今年9月22日早上,我与朋友们一行在住处附近偶然发现台湾土地改革纪念馆时,毫不犹豫地进去一探究竟。我们这几个不速之客,未曾想受到侯馆长的热情接待,不仅让我们看相关的纪录片,走时还承他们的雅意赠送我一册《当代地政泰斗萧铮博士传略》。当天黄昏时分,我在台北罗斯福路一小巷古今书店买到《与农共生》(事关这几年台湾农民之争取权利的组织活动)、《中国农业经济史》等书,想起去年购读富兰克林·H.金《《四千年农夫:中国、朝鲜和日本的永续农业》的经历来,我常常觉得自己在阅读上是相当有缘的。

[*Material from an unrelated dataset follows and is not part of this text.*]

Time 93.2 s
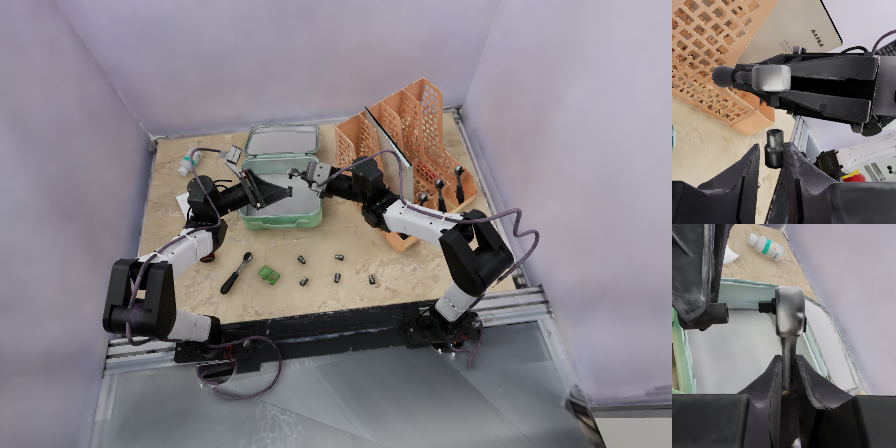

在读书这件事情上,什么叫有缘呢?这就是你关心什么,往往就能心想事成地买到什么书,那是因为你历来用心记挂它。这是什么意思呢?我不只关心中国当下的三农问题,更比较深入地研究了民国乡村建设,对卢作孚、傅葆琛、陈志潜、冯锐、杨开道、孙恩三、张雪岩等,我都花了不少精力,并以写作“民国NGO史上的失踪者”系列,来贯穿我对此的关注与研究。真是瞌睡一来,枕头便到了。前两天到傅寒兄客栈,他说刚买了一本书——杨渡、简明仁《带着小提琴的革命家:简吉和台湾农民运动》,谦称读不太懂,便赠我这个嗜书如命的饕餮。回来即开读,一气读毕,对增长台湾历史新知颇有助益。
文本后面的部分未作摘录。